In Self-Reflection #4 after this lesson, we’re going to list six ways that managing your symptoms will be critical for your sobriety from addictive and other self-destructive behaviors. So here we’re going to imagine what would life be like if you weren’t sidelined by these fears or symptoms? What kind of things would you be able to do that trauma has kept you from doing? This might be trying to stay healthy, maybe going to the gym. Maybe you haven’t been able to go to the doctor because of trauma. There could be hobbies that you’ve given up. Or people that you’ve given up because of the trauma symptoms.  Also here, imagine the things that you won’t have to worry about because your symptoms are under control. Add these things to your list as well.

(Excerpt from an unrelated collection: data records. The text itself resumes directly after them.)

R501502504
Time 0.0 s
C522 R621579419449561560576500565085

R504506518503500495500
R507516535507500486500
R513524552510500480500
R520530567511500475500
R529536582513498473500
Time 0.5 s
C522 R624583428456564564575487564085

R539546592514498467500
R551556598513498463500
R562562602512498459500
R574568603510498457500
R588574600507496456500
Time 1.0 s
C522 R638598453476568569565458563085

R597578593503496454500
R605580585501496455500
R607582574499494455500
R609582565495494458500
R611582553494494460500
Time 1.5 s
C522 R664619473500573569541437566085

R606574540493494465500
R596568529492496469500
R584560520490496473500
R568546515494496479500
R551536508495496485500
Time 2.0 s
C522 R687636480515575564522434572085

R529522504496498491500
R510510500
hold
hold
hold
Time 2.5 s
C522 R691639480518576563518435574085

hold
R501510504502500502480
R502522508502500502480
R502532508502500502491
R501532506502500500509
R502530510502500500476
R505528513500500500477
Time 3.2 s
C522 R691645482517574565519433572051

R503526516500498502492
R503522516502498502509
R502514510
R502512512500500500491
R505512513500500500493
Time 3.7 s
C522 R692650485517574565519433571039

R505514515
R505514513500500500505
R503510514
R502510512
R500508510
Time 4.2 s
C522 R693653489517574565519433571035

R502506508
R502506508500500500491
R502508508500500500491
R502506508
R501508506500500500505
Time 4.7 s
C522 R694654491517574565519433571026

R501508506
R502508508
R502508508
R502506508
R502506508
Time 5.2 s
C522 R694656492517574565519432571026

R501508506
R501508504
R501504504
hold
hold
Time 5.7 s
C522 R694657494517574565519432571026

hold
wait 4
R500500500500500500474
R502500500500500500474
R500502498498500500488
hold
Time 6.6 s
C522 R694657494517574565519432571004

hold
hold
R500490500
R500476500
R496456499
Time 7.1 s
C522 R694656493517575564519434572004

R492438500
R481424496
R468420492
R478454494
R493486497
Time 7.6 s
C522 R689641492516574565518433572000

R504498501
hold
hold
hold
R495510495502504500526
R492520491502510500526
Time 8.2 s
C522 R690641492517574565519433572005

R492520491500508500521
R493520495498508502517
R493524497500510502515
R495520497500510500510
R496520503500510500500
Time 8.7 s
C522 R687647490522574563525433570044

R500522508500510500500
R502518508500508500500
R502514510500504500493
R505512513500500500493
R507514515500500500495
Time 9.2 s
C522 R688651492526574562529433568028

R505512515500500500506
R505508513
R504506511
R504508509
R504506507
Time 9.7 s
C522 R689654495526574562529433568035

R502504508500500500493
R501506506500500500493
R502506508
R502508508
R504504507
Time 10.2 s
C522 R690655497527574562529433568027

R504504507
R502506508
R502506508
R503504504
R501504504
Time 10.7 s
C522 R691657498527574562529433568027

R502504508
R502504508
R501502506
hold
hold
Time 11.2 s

A lot of people avoid a lot of things because they have trauma symptoms, some people might avoid parties or gatherings because of their anxiety. Some people might avoid doing important things like going to church because of shame. Other people might avoid driving anywhere because they’re afraid of a panic attack. These are the kind of things we’re going to put here.

Symptoms have three basic components that interact with one another. 

  • First, there’s the physical sensations. This could be anything from your heart pounding, sweating, dizziness. Maybe you get shaky. Maybe you start to get tunnel vision and feel like you’re gonna blackout.
  • The second part is your thoughts, such as expecting something terrible to happen. These are also those negative tapes that you play in your head and the negative things that you tell yourself.
  • Then there’s the behavioral responses. These can be things like running away or avoiding places or using substances.

When we feel like we are in danger. The emotional and physical parts of our brain override the thinking parts. This is because these parts of the brain are all about survival and they work a lot faster than the thinking part. The result is often we’ll do anything that quickly relieves our discomfort or our symptoms. The problem is that the quick fix isn’t always the intelligent choice because, well, we’re not thinking so great right now. And if the quick fix works, it can easily become a habit.

In an emergency our thoughts often exaggerate the danger and overlook our coping abilities and resources. It is all about survival. Our thoughts want us to act and act fast. However, in people who have experienced trauma, the brain thinks it is always in danger and is always exaggerating that danger.

What thoughts pop into your head when you’re experiencing your symptoms? Imagine that the symptoms have a mind of their own. What would it be telling you, to make you take action?

Coming back to self reflection number four after this lesson.  After you’ve chosen your symptoms, you’ll write those physical sensations that you notice when you’re experiencing the symptom. And then you’re going to write down the thoughts that go along with those physical sensations.

And this is skill number one: Awareness.  Just by having this much awareness about your symptoms is a coping skill within itself. Recognizing what is happening makes it a lot less frightening. So after you’ve written this stuff down, when the sensations come up, when those thoughts come up, you can recognize “Oh, that’s anxiety.”  That’s going to help you a ton. And it’s a skill within itself.